Overview
- Locale: Kovai metropolitan area
- Transit type: Rapid transit
- Number of lines: 1

Operation
- Operator(s): Coimbatore City Municipal Corporation

Technical
- System length: 27.6 kilometres (17.1 mi)

= Coimbatore Bus Rapid Transit System =

The Coimbatore BRTS was a proposed bus rapid transit system for the Kovai metropolitan area under the JNNURM scheme. Project stretch of about 18.6 km starting at Avinashi Road and ending at Mettupalayam Road running through Dr.Rajendra Prasath Road. After Avinashi road, the project road turns left from Stanes School and passes along Dr.Nanjappa road and joins at Dr. Rajendra Prasad Road (100 Ft. Road). Avinashi road, Dr. Rajendra Prasad Road and Mettupalyam Road are provided with the exclusive lane for buses termed BRTS lane and the connecting links are allowed to flow with the mixed traffic.

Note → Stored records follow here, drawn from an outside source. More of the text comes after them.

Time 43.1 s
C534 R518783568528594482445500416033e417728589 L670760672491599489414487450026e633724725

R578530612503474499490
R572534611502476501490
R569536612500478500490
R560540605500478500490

A dedicated two lane carriageway of width 7.0m is provided for BRTS corridor. A dual lane for mixed traffic of width 7.0m is provided on either side of the BRTS corridor. The mixed traffic lane is separated from the BRTS lane by providing 250mm wide CC block on both sides. 2.0m wide cycle track over and 2.0m wide footpath over built-up drain is proposed on either side of mixed traffic lane. The cycle track is separated from mixed traffic lane by providing 250mm CC buttons. Out of total 17.6 km BRTS is passing at grade for a length of 6.64 km (dedicated) and 6.87 km is passing through elevated section. It is proposed to have 14 at grade bus stops and three elevated bus stops.

Coimbatore BRTS

== Corridors ==
- Avinashi Road — Dr. Rajendra Prasad Road — Mettupalayam Road

== Design speed ==
The speed design for the BRTS corridor is proposed to be 50 km/h - 60 km/h.